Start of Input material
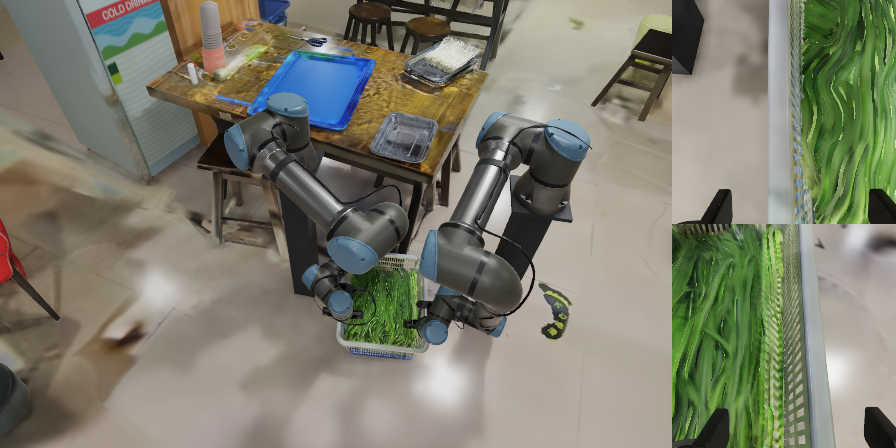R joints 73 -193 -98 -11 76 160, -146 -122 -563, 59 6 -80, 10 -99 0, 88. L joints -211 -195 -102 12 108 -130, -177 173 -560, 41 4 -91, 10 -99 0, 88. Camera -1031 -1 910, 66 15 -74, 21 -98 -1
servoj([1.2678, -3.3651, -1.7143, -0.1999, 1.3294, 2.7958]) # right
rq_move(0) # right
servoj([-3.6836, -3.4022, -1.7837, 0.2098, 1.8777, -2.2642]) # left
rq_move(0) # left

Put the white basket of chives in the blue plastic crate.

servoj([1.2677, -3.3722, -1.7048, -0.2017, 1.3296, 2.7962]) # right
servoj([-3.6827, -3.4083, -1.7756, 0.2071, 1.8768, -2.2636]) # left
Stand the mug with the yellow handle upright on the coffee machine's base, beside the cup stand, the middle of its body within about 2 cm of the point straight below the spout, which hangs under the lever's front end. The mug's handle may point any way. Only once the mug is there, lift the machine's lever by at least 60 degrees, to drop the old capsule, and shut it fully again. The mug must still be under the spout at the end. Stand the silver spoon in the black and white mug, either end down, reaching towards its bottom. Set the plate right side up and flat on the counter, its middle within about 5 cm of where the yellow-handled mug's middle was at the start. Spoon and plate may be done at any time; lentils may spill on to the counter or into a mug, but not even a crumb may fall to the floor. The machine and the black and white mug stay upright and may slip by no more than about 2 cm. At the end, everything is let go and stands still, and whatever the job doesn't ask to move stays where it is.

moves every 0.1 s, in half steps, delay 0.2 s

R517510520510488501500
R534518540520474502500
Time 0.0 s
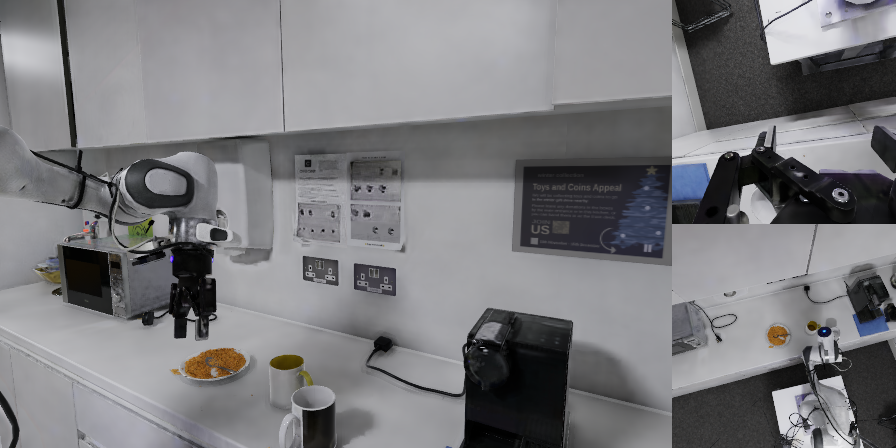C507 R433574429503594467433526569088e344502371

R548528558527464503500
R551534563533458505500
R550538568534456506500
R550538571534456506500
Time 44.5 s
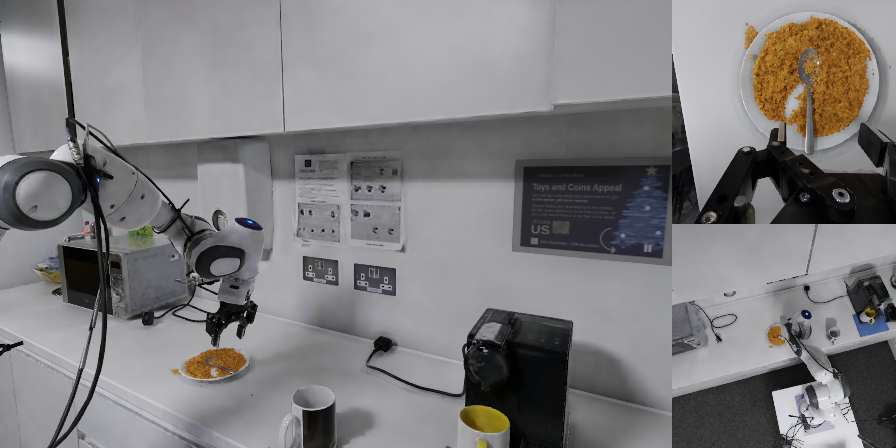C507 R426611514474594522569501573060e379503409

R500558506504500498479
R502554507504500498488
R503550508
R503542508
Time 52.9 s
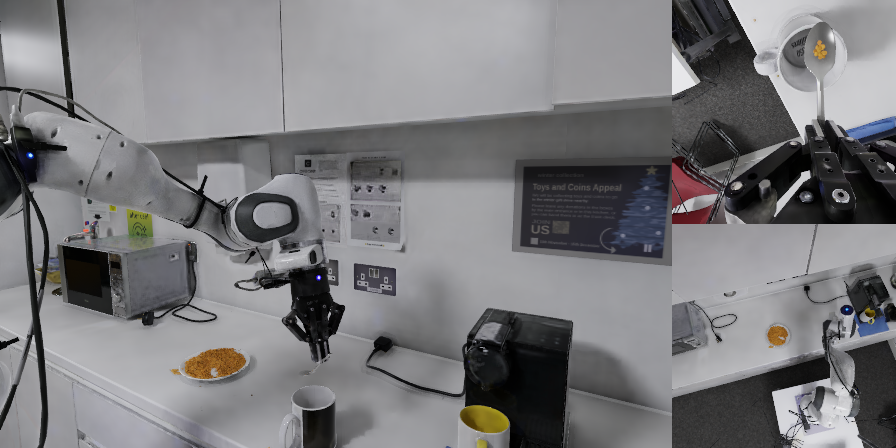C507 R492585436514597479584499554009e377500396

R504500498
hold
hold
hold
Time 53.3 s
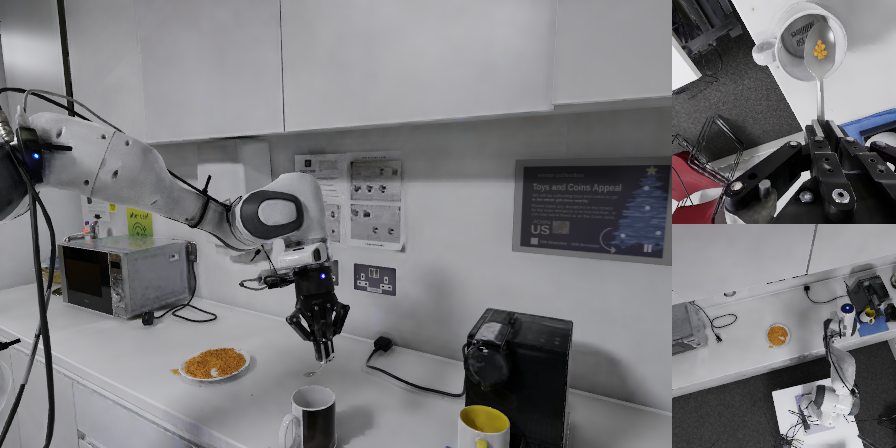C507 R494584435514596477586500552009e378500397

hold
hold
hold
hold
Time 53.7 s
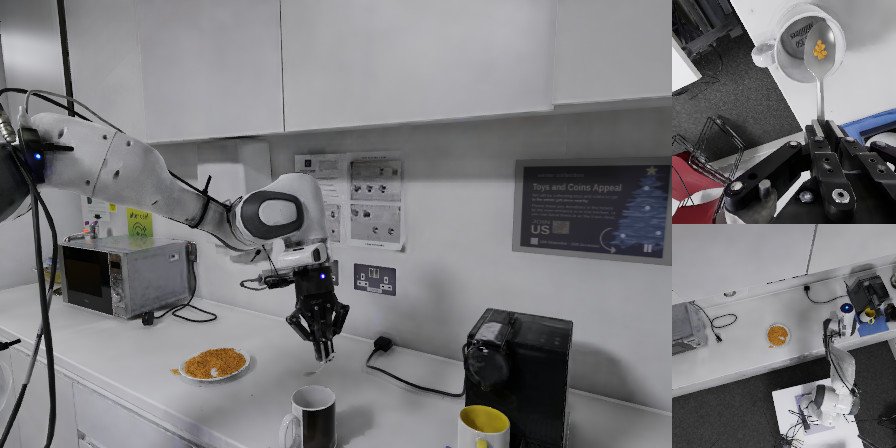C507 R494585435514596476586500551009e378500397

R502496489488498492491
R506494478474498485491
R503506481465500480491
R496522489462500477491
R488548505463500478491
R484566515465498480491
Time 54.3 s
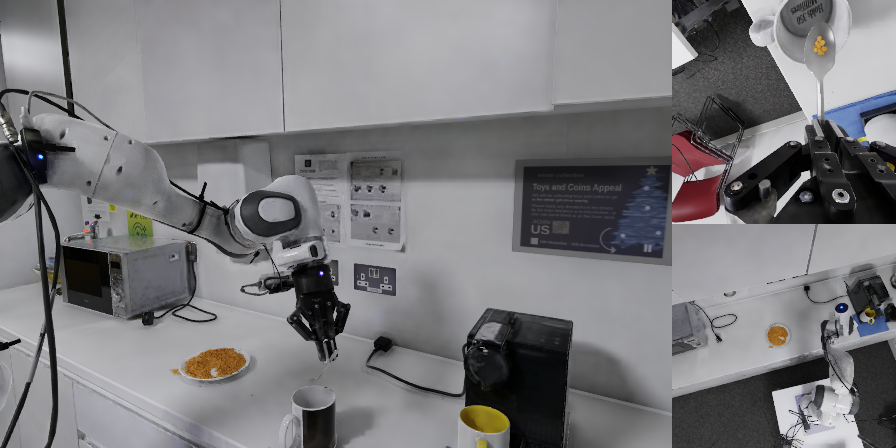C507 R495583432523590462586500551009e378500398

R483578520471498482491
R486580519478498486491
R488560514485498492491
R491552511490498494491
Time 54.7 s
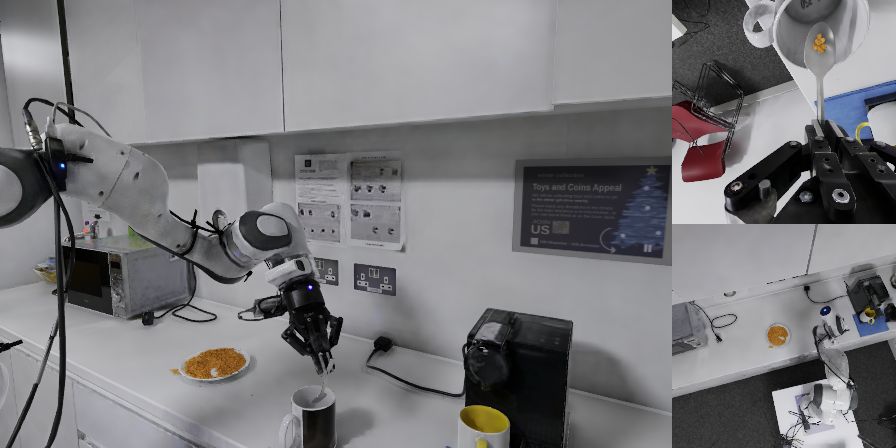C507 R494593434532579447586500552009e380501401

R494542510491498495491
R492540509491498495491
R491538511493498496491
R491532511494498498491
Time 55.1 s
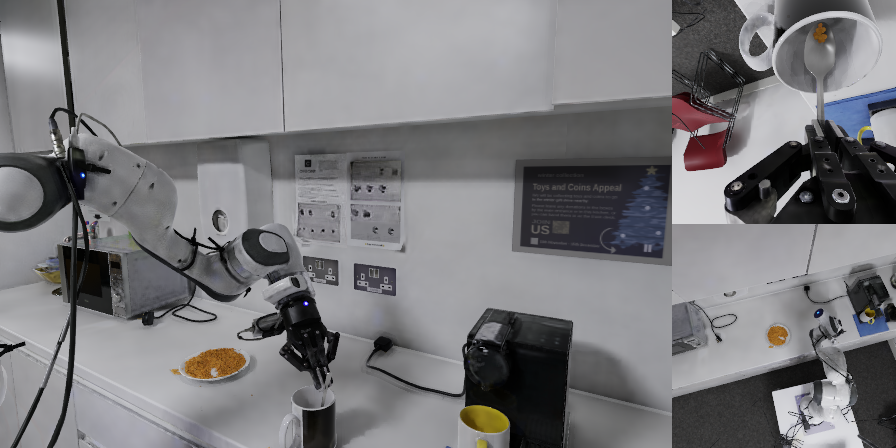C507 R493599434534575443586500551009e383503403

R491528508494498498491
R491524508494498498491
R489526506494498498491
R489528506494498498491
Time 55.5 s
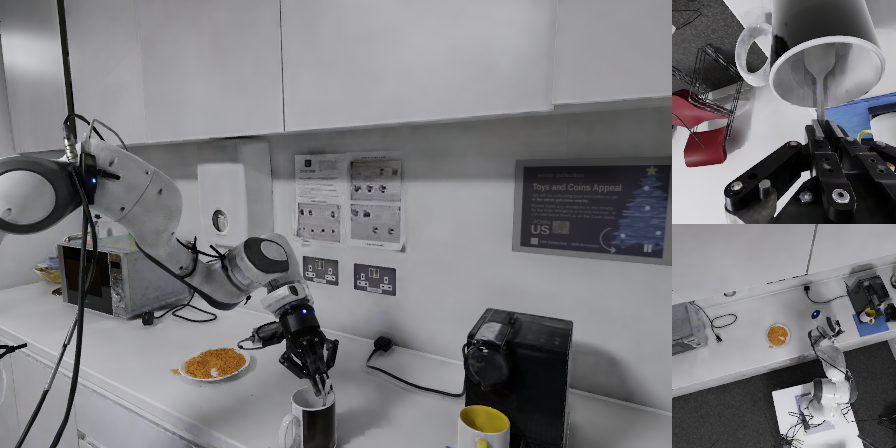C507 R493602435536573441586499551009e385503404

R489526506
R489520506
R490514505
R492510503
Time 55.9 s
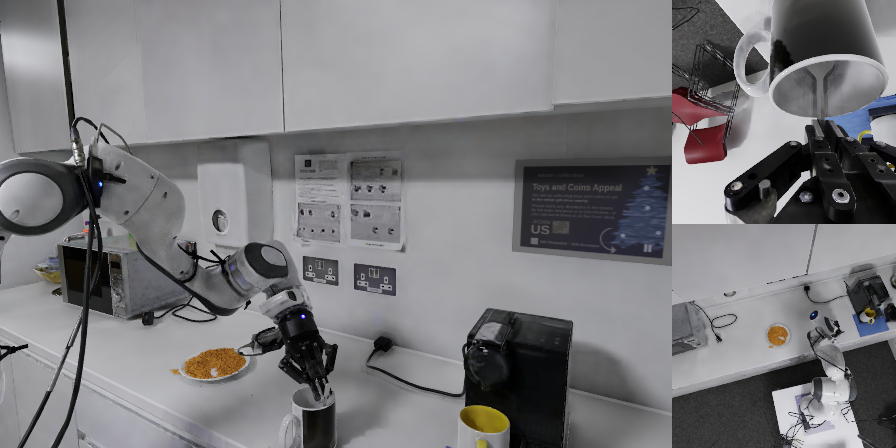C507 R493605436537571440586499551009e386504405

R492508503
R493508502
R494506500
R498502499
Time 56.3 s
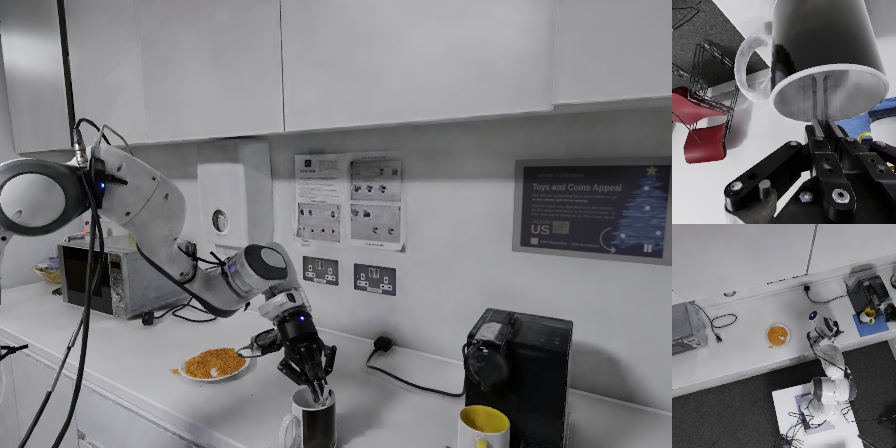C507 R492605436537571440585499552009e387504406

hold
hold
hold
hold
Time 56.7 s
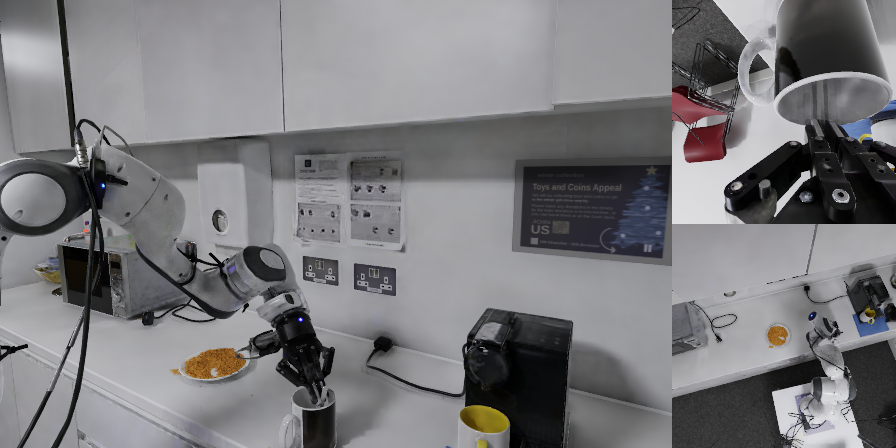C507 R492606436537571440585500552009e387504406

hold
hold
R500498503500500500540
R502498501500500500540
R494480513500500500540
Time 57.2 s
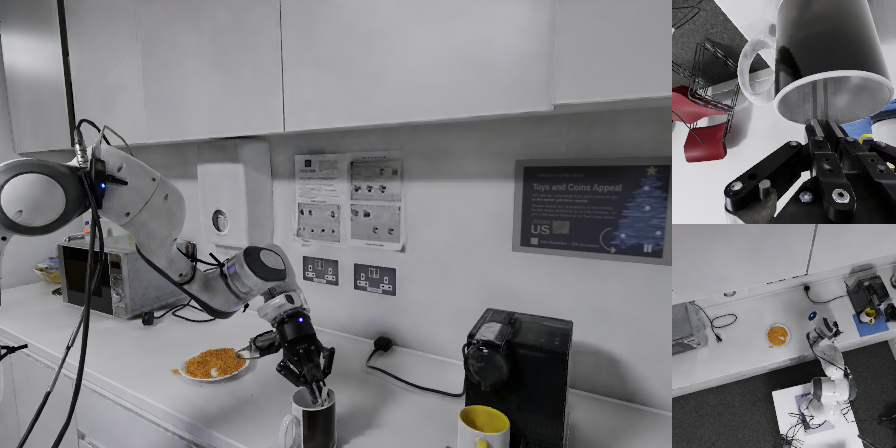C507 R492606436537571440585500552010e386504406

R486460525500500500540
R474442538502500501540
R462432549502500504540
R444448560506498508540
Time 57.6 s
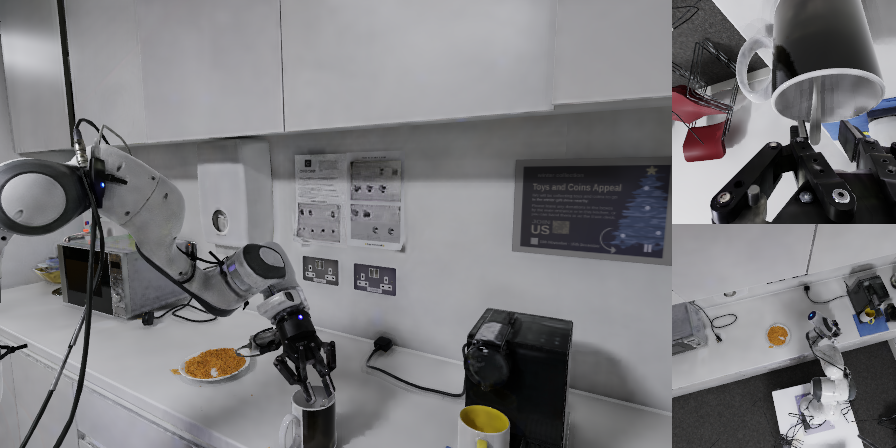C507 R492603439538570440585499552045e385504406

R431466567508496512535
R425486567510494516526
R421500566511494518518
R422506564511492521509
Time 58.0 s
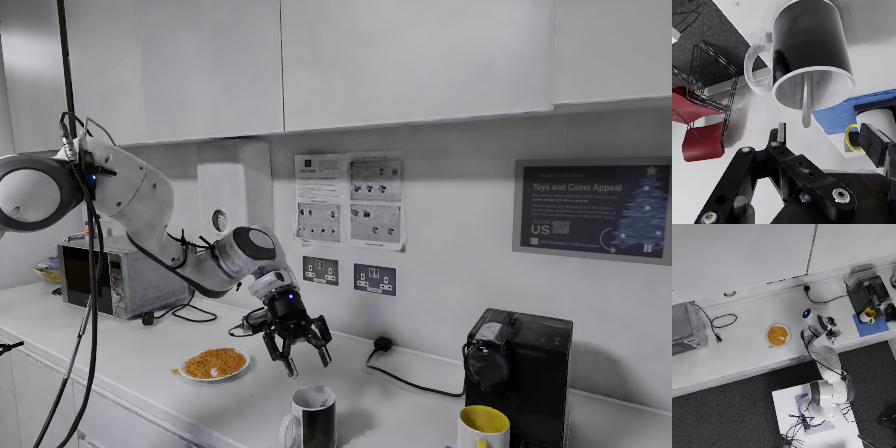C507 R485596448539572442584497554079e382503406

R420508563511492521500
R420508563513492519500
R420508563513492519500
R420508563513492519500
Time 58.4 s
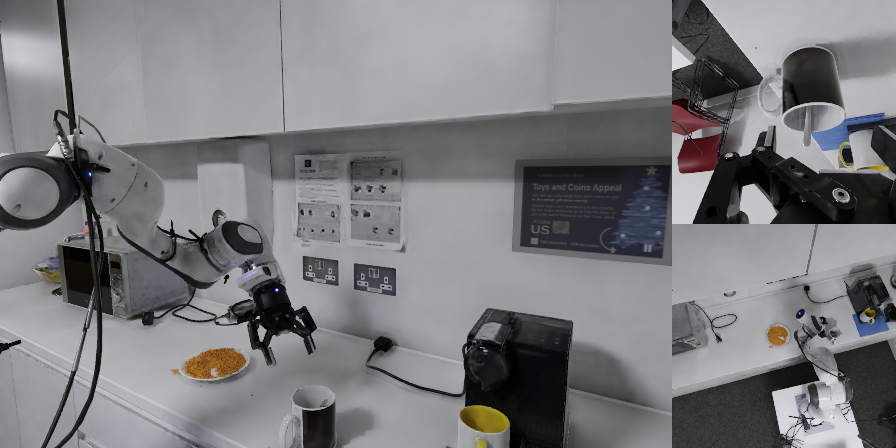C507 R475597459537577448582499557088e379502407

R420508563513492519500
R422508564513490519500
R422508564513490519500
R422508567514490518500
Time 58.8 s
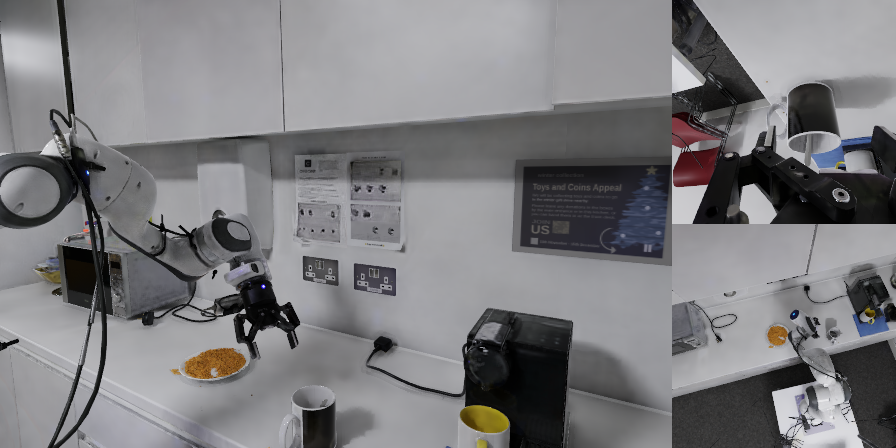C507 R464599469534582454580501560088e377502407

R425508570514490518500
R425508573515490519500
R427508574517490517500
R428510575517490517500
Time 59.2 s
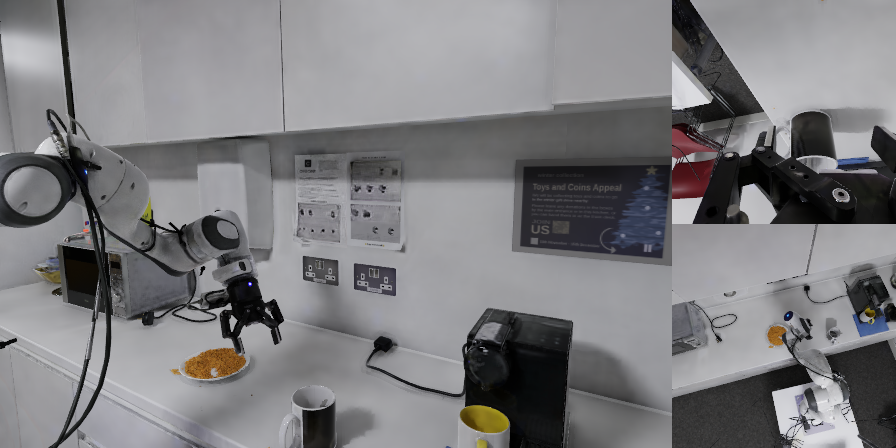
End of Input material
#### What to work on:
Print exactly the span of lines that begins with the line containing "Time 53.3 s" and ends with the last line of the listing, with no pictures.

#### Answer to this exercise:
Time 53.3 s
C507 R494584435514596477586500552009e378500397

hold
hold
hold
hold
Time 53.7 s
C507 R494585435514596476586500551009e378500397

R502496489488498492491
R506494478474498485491
R503506481465500480491
R496522489462500477491
R488548505463500478491
R484566515465498480491
Time 54.3 s
C507 R495583432523590462586500551009e378500398

R483578520471498482491
R486580519478498486491
R488560514485498492491
R491552511490498494491
Time 54.7 s
C507 R494593434532579447586500552009e380501401

R494542510491498495491
R492540509491498495491
R491538511493498496491
R491532511494498498491
Time 55.1 s
C507 R493599434534575443586500551009e383503403

R491528508494498498491
R491524508494498498491
R489526506494498498491
R489528506494498498491
Time 55.5 s
C507 R493602435536573441586499551009e385503404

R489526506
R489520506
R490514505
R492510503
Time 55.9 s
C507 R493605436537571440586499551009e386504405

R492508503
R493508502
R494506500
R498502499
Time 56.3 s
C507 R492605436537571440585499552009e387504406

hold
hold
hold
hold
Time 56.7 s
C507 R492606436537571440585500552009e387504406

hold
hold
R500498503500500500540
R502498501500500500540
R494480513500500500540
Time 57.2 s
C507 R492606436537571440585500552010e386504406

R486460525500500500540
R474442538502500501540
R462432549502500504540
R444448560506498508540
Time 57.6 s
C507 R492603439538570440585499552045e385504406

R431466567508496512535
R425486567510494516526
R421500566511494518518
R422506564511492521509
Time 58.0 s
C507 R485596448539572442584497554079e382503406

R420508563511492521500
R420508563513492519500
R420508563513492519500
R420508563513492519500
Time 58.4 s
C507 R475597459537577448582499557088e379502407

R420508563513492519500
R422508564513490519500
R422508564513490519500
R422508567514490518500
Time 58.8 s
C507 R464599469534582454580501560088e377502407

R425508570514490518500
R425508573515490519500
R427508574517490517500
R428510575517490517500
Time 59.2 s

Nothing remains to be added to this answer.